En realidad el planteamiento de Keynes era muy distinto, puesto que había demostrado que la demanda de bienes de consumo dependía esencialmente de los hábitos sociales de los consumidores, que eran rígidos respecto de las variaciones de los precios, y que la demanda de bienes de inversión dependía principalmente de las expectativas de los inversionistas, que eran relativamente autónomas del comportamiento de los precios. Keynes sostenía que no existía un mecanismo de mercado que asegurara que todo el ingreso ahorrado se traduciría necesariamente en demanda de inversión. Una parte del ingreso ahorrado podía mantenerse en dinero sin que existiera un mecanismo de mercado para eliminar este exceso de demanda de dinero y convertirlo en demanda de bienes. Además, la oferta de trabajo no tenía para Keynes las características de una curva convencional walrasiana de ahí que la determinación del salario no obedeciera a la ley convencional de la oferta y la demanda. Por todas estas razones, el mecanismo de mercado no podía asegurar que cualquier nivel de producción escogido por los productores generara una demanda efectiva capaz de absorber toda esa producción.
Estos planteamientos heréticos eran no sólo inaceptables por parte de la ortodoxia neoclásica, sino incluso incomprensibles. De ahí que los economistas, antes que convertirse en keynesianos se dedicaron a demostrar que prácticamente todos esos planteamientos de Keynes contenían errores y omisiones conceptuales y de esta manera rehabilitaron el mecanismo automático del mercado, pero aceptaron que la eventual rigidez de los precios interferidos podía impedir que ese mecanismo asegurara una demanda efectiva de pleno empleo. Surgió así el famoso diagrama IS-LM, núcleo fundamental de la nueva teoría denominada macroeconomía, que permitía evaluar la eficacia de las políticas fiscales y monetarias y proporcionaba un instrumento operativo para regular el ciclo y asegurar el crecimiento. Incomprensiblemente, la nueva teoría aceptó también la división keynesiana entre gastos inducidos por el mecanismo de mercado y gastos autónomos porque estos últimos eran esenciales para justificar la política fiscal, pero contenían una incoherencia implícita con el fundamento macroeconómico neoclásico reivindicado por los keynesianos. Pero el interés de los economistas de esta época estaba centrado en la solución de los problemas del ciclo y del estancamiento económico, más que en el rigor teórico. El gasto autónomo de inversión permitió, además, construir el primer modelo de crecimiento económico de Harrod-Domar que ponía en guardia de los efectos explosivos que tenía la inversión si no estaba acompañada de una relación adecuada de la propensión a ahorrar y la tasa de ampliación de la capacidad productiva. Este modelo que sostenía la intrínseca inestabilidad del crecimiento económico suscitó la reacción de un numeroso grupo de economistas que ofrecieron modelos de crecimiento más neoclásicos. Así fue que la disputa teórica alimentó el interés por el crecimiento en una disciplina en la cual desde hacía mucho tiempo prevalecía el análisis estático.

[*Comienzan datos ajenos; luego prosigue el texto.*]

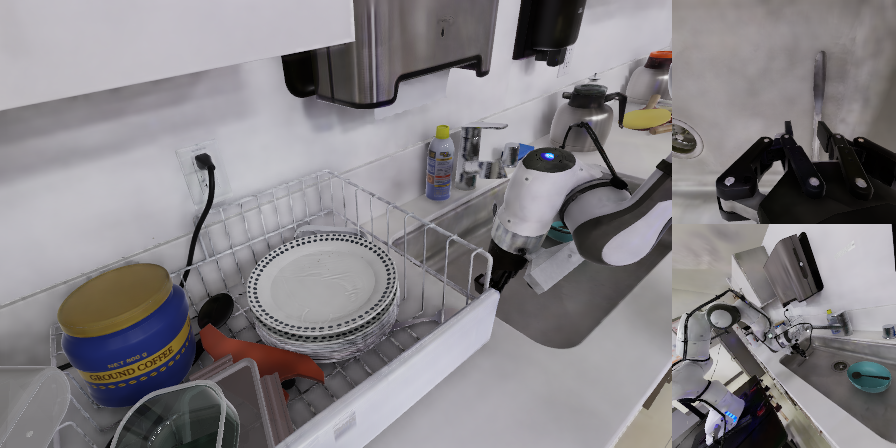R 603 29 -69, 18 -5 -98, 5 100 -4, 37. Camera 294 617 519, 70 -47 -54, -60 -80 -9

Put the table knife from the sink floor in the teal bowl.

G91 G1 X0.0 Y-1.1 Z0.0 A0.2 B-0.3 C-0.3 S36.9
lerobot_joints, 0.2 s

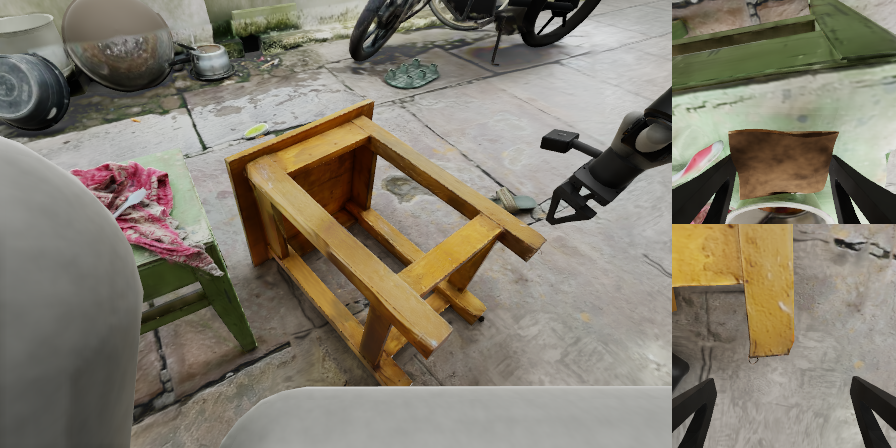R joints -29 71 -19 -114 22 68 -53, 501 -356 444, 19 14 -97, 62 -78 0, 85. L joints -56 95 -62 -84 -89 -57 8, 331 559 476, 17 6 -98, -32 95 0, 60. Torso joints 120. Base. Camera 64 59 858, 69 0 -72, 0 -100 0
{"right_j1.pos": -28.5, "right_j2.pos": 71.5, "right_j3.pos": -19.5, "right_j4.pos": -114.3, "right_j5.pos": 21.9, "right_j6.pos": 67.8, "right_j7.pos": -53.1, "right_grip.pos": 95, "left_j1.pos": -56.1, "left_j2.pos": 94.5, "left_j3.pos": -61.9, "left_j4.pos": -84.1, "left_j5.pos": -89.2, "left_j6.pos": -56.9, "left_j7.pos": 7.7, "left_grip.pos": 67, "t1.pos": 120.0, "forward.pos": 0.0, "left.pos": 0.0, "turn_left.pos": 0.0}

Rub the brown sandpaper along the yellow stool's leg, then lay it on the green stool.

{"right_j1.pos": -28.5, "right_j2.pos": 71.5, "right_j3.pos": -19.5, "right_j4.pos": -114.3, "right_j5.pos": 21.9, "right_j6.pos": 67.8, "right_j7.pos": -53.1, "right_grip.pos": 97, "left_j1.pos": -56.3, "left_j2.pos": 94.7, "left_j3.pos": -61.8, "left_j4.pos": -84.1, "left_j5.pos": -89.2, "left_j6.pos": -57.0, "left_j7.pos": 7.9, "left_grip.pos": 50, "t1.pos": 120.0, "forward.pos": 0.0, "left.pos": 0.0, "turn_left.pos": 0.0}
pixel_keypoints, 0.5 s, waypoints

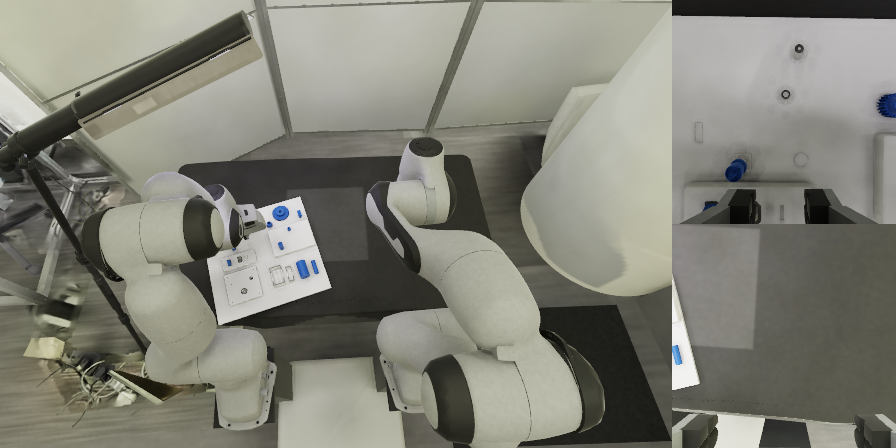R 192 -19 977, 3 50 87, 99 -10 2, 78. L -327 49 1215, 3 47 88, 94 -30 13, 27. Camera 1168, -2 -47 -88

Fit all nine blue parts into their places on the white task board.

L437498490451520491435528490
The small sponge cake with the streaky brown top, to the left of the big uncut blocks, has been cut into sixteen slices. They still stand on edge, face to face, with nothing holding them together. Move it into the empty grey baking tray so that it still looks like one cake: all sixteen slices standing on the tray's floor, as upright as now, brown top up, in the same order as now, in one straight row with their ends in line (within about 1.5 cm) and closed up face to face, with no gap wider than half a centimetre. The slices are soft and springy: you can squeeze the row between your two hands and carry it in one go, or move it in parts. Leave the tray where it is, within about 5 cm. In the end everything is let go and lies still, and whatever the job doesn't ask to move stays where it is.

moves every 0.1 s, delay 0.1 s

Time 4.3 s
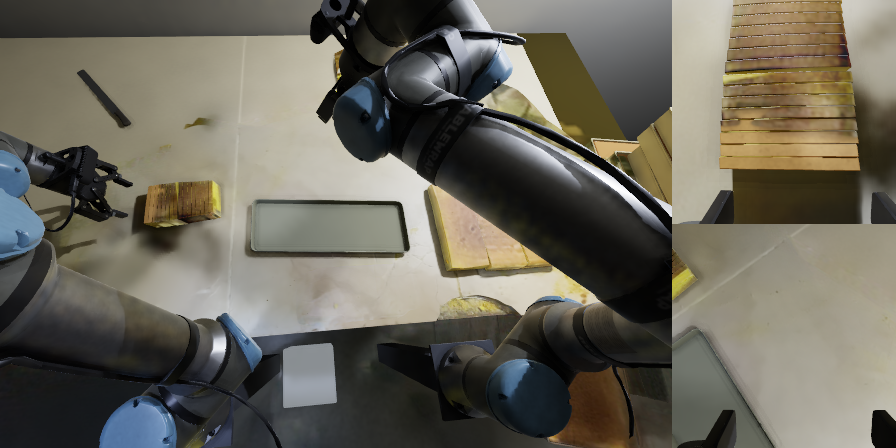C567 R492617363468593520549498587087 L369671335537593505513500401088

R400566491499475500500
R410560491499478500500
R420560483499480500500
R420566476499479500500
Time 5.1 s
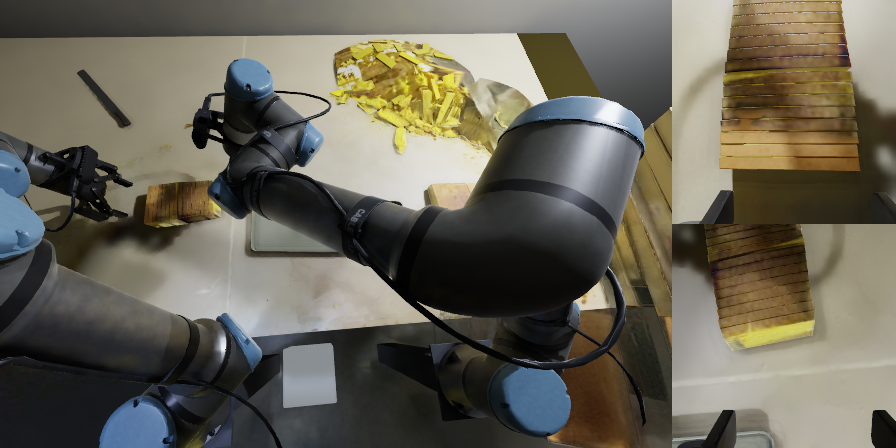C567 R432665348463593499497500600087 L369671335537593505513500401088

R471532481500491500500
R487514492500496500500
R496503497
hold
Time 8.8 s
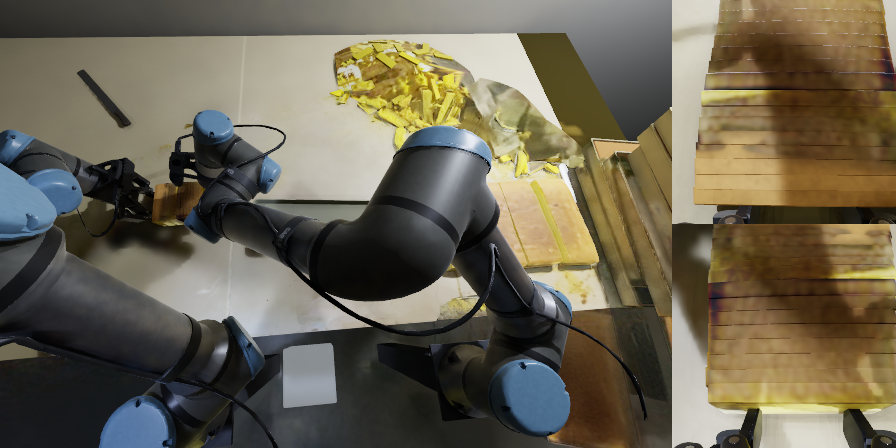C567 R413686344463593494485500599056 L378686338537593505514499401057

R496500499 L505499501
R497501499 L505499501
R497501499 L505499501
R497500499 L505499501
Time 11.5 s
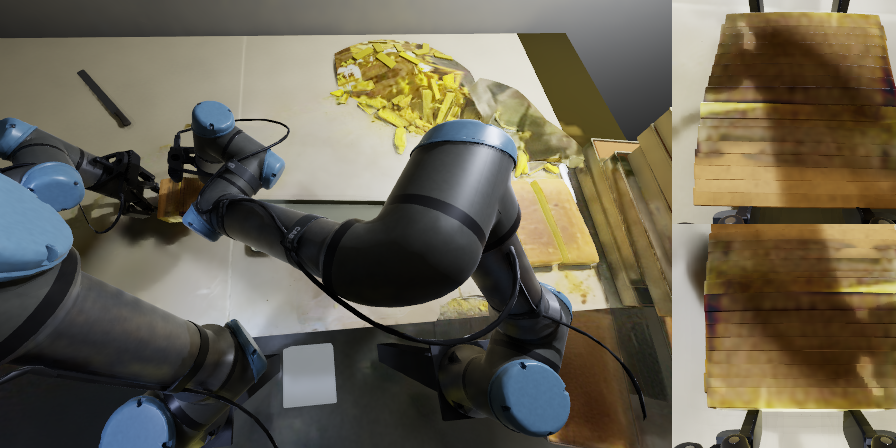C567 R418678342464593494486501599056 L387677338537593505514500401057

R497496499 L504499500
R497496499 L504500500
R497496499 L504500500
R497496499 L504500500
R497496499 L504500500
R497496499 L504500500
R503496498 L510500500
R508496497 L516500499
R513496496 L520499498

La preocupación por el crecimiento económico en los países industrializados sirvió de preparación para educar la mirada hacia esos países que más tarde serían englobados en la denominación de Tercer Mundo, muchos de los cuales empezaban a emerger como Estados independientes gracias al proceso de descolonización. Los países de América Latina eran prácticamente los únicos de este grupo que ya tenían tiempo de haber alcanzado la independencia política. Todos estos países mostraban una economía pobre y de escaso dinamismo que se parecería al estado de estancamiento de las economías avanzadas. De manera que la primera opinión que, desde los países industrializados, se tuvo de la situación de estos países fue que se trataba de un problema de estancamiento debido al atraso en que se encontraban en su desarrollo económico. Por ejemplo los trabajos de Kuznets, que son, desde el punto de vista norteamericano, los primeros en dirigirse hacia América Latina y hacia estos problemas, hablan sistemáticamente de atraso.

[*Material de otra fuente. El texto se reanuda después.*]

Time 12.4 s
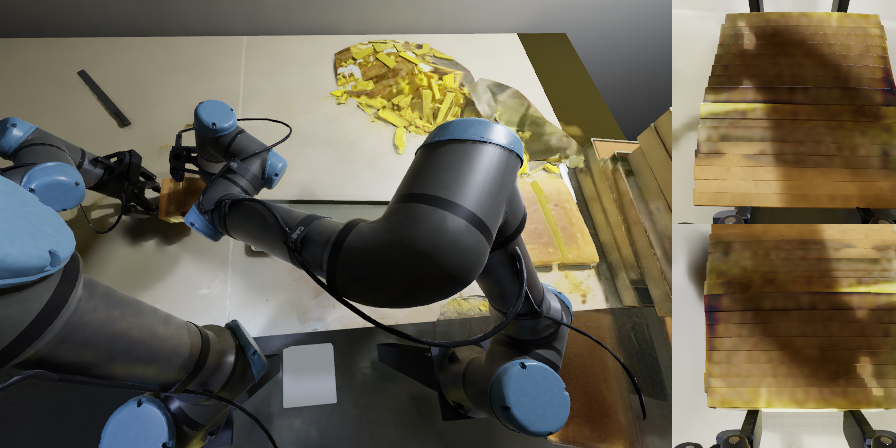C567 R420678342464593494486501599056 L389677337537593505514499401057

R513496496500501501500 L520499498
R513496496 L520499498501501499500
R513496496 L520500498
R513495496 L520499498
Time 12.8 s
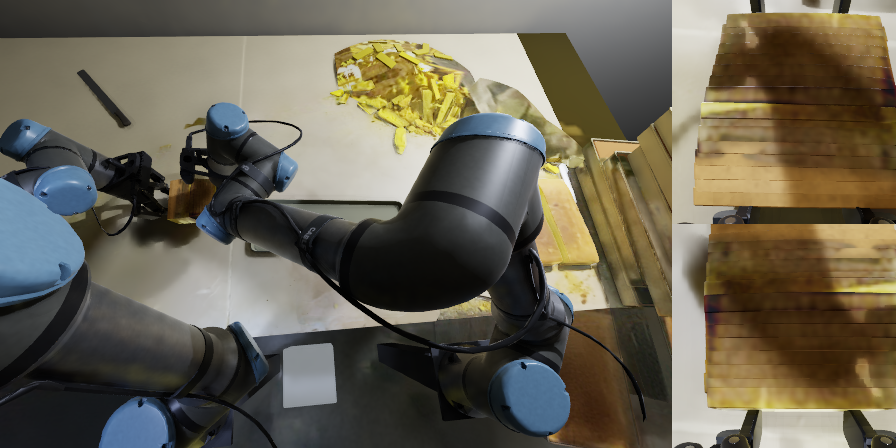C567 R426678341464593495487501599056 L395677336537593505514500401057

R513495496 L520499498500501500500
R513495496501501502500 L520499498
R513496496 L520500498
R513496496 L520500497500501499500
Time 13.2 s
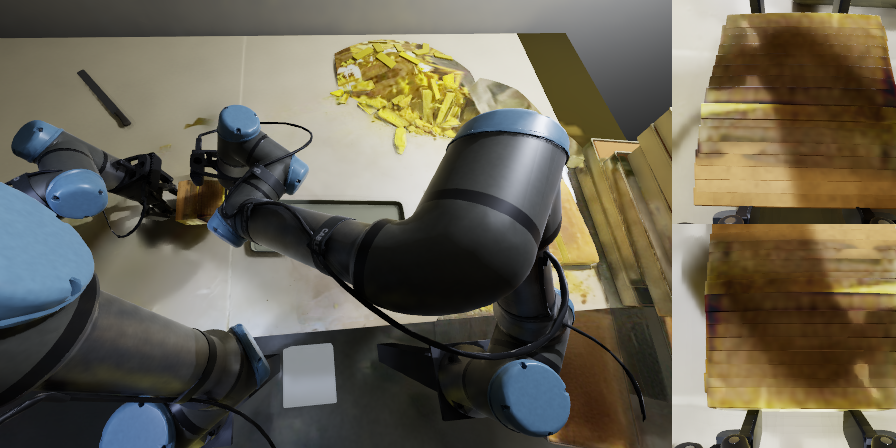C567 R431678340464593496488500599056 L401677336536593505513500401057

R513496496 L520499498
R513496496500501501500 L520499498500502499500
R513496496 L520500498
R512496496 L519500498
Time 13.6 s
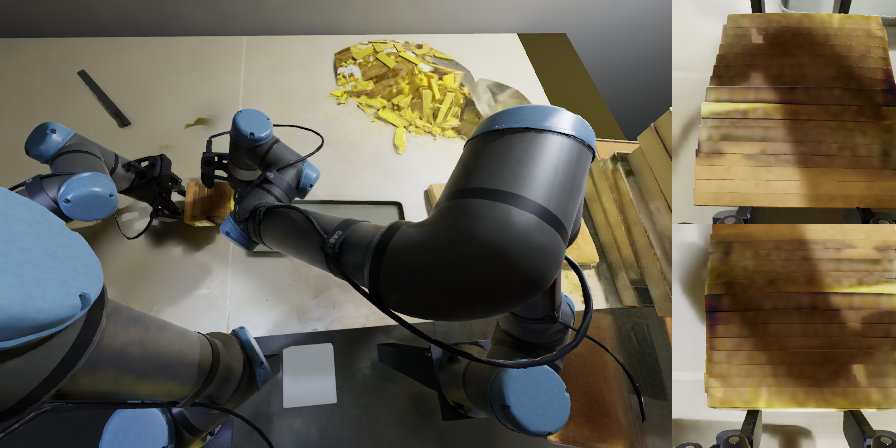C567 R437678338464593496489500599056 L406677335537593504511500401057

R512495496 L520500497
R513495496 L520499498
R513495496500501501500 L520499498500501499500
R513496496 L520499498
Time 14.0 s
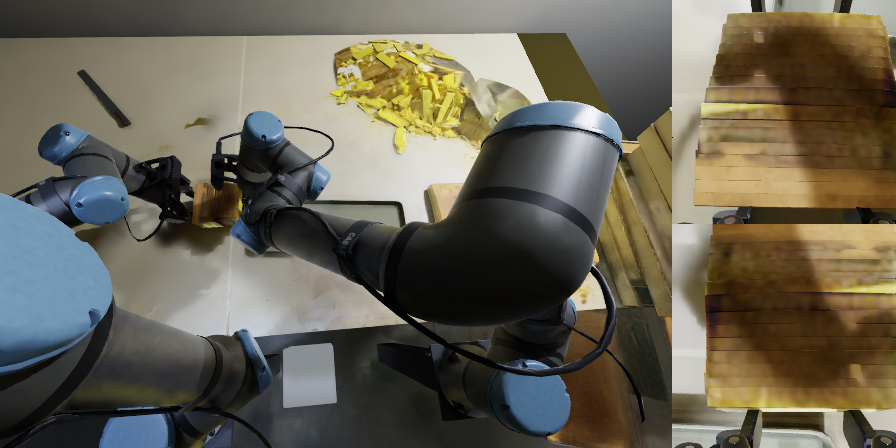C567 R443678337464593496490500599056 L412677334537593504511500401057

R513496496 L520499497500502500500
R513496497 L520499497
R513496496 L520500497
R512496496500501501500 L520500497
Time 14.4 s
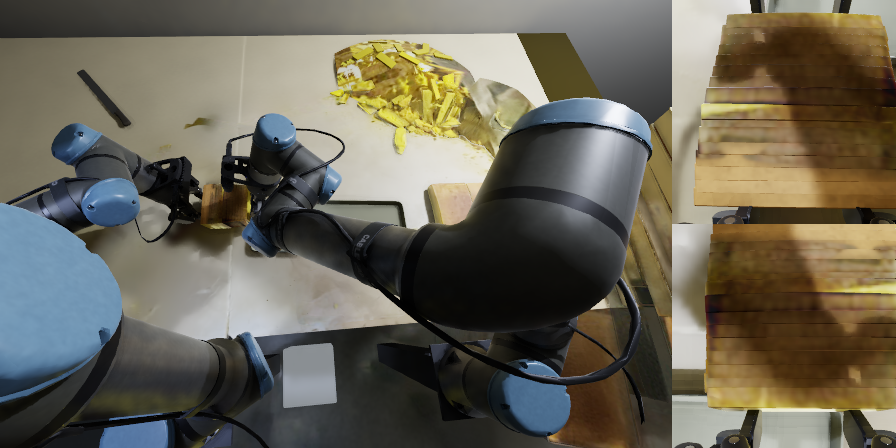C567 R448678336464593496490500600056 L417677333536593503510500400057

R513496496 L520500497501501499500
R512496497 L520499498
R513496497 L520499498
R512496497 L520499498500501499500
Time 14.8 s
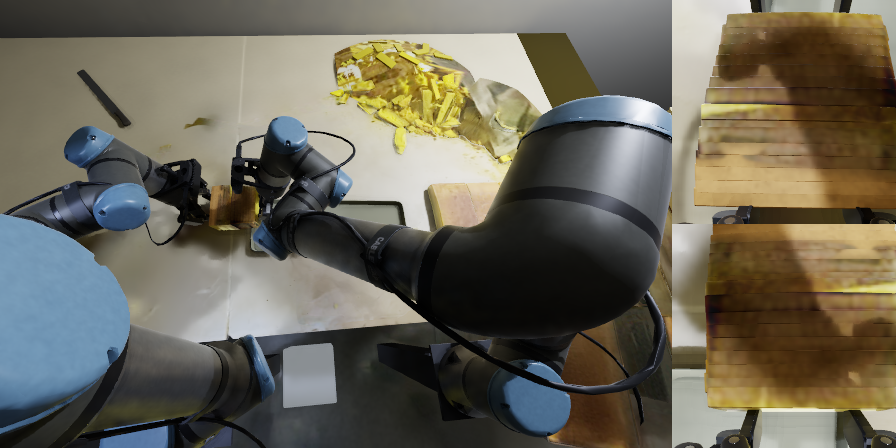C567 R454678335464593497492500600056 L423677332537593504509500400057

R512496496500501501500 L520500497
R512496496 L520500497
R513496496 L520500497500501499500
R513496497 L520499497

Los economistas, acostumbrados a estudiar los problemas del crecimiento económico en los países industrializados, concentraban su atención en la insuficiencia de inversión para sostener una demanda efectiva creciente, de acuerdo con la teoría keynesiana en boga. Al dirigir su mirada hacia los países atrasados observaban que las economías de estos países eran esencialmente economías de subsistencia que generaban muy poco ahorro interno y, por lo tanto, el nivel de inversión era permanentemente insuficiente para elevar la producción y el ingreso a un nivel sustancialmente elevado que generase el ahorro requerido para la inversión necesaria. En otras palabras la economía atrasada no generaba ahorro suficiente para la inversión y la falta de inversión impedía que la economía saliera del atraso. Éste era el famoso círculo vicioso de la pobreza que economistas como Rosenstein-Rodam popularizaron y se convirtió en el centro de las explicaciones del atraso y la base para proponer el estímulo a la inversión extranjera en estos países como única manera de romper el círculo vicioso. De manera que, al igual que en los países avanzados, la inversión era la clave del crecimiento económico también en estos países atrasados. Había como una continuidad teórica entre el atraso y el estancamiento, en el fondo los países atrasados no eran sino países permanentemente estancados y ésta era la principal diferencia con los países industrializados que se estacaban tan sólo temporalmente. Los modelos teóricos del crecimiento de corte keynesiano como el ya mencionado modelo de Harrod-Domar y como los modelos denominados neoclásicos, porque incorporaban la función reproducción con factores elásticos eran aplicables tanto a los países industrializados como a los atrasados, puesto que el problema del crecimiento era esencialmente el mismo en todas partes. Esta visión keynesiana del crecimiento era pues el punto de partida para todo economista que quisiera trabajar sobre las economías atrasadas.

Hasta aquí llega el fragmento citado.